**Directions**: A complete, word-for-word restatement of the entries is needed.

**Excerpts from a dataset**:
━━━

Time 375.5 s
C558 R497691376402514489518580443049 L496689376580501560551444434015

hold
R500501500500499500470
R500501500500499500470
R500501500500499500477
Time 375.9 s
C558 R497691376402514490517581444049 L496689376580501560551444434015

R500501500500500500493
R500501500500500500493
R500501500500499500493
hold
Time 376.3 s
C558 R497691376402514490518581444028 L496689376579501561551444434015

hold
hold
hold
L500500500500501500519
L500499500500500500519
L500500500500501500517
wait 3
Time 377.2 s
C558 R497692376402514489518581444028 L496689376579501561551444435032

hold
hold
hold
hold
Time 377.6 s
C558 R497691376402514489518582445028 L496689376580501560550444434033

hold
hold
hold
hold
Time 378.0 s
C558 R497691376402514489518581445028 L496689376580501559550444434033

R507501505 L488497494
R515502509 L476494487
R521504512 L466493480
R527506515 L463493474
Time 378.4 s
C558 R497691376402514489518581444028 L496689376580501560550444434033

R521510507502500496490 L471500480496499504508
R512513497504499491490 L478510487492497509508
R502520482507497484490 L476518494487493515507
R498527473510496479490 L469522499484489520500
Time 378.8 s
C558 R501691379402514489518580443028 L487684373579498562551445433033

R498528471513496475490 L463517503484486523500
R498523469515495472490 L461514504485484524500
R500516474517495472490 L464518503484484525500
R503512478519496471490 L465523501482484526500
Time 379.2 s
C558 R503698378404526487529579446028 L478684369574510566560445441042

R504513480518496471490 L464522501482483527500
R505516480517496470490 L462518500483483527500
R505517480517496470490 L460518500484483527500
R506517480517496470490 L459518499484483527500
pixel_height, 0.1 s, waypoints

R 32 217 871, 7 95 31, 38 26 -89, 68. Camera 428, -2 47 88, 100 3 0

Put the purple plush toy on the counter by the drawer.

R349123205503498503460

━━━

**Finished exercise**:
Time 375.5 s
C558 R497691376402514489518580443049 L496689376580501560551444434015

hold
R500501500500499500470
R500501500500499500470
R500501500500499500477
Time 375.9 s
C558 R497691376402514490517581444049 L496689376580501560551444434015

R500501500500500500493
R500501500500500500493
R500501500500499500493
hold
Time 376.3 s
C558 R497691376402514490518581444028 L496689376579501561551444434015

hold
hold
hold
L500500500500501500519
L500499500500500500519
L500500500500501500517
wait 3
Time 377.2 s
C558 R497692376402514489518581444028 L496689376579501561551444435032

hold
hold
hold
hold
Time 377.6 s
C558 R497691376402514489518582445028 L496689376580501560550444434033

hold
hold
hold
hold
Time 378.0 s
C558 R497691376402514489518581445028 L496689376580501559550444434033

R507501505 L488497494
R515502509 L476494487
R521504512 L466493480
R527506515 L463493474
Time 378.4 s
C558 R497691376402514489518581444028 L496689376580501560550444434033

R521510507502500496490 L471500480496499504508
R512513497504499491490 L478510487492497509508
R502520482507497484490 L476518494487493515507
R498527473510496479490 L469522499484489520500
Time 378.8 s
C558 R501691379402514489518580443028 L487684373579498562551445433033

R498528471513496475490 L463517503484486523500
R498523469515495472490 L461514504485484524500
R500516474517495472490 L464518503484484525500
R503512478519496471490 L465523501482484526500
Time 379.2 s
C558 R503698378404526487529579446028 L478684369574510566560445441042

R504513480518496471490 L464522501482483527500
R505516480517496470490 L462518500483483527500
R505517480517496470490 L460518500484483527500
R506517480517496470490 L459518499484483527500
pixel_height, 0.1 s, waypoints

R 32 217 871, 7 95 31, 38 26 -89, 68. Camera 428, -2 47 88, 100 3 0

Put the purple plush toy on the counter by the drawer.

R349123205503498503460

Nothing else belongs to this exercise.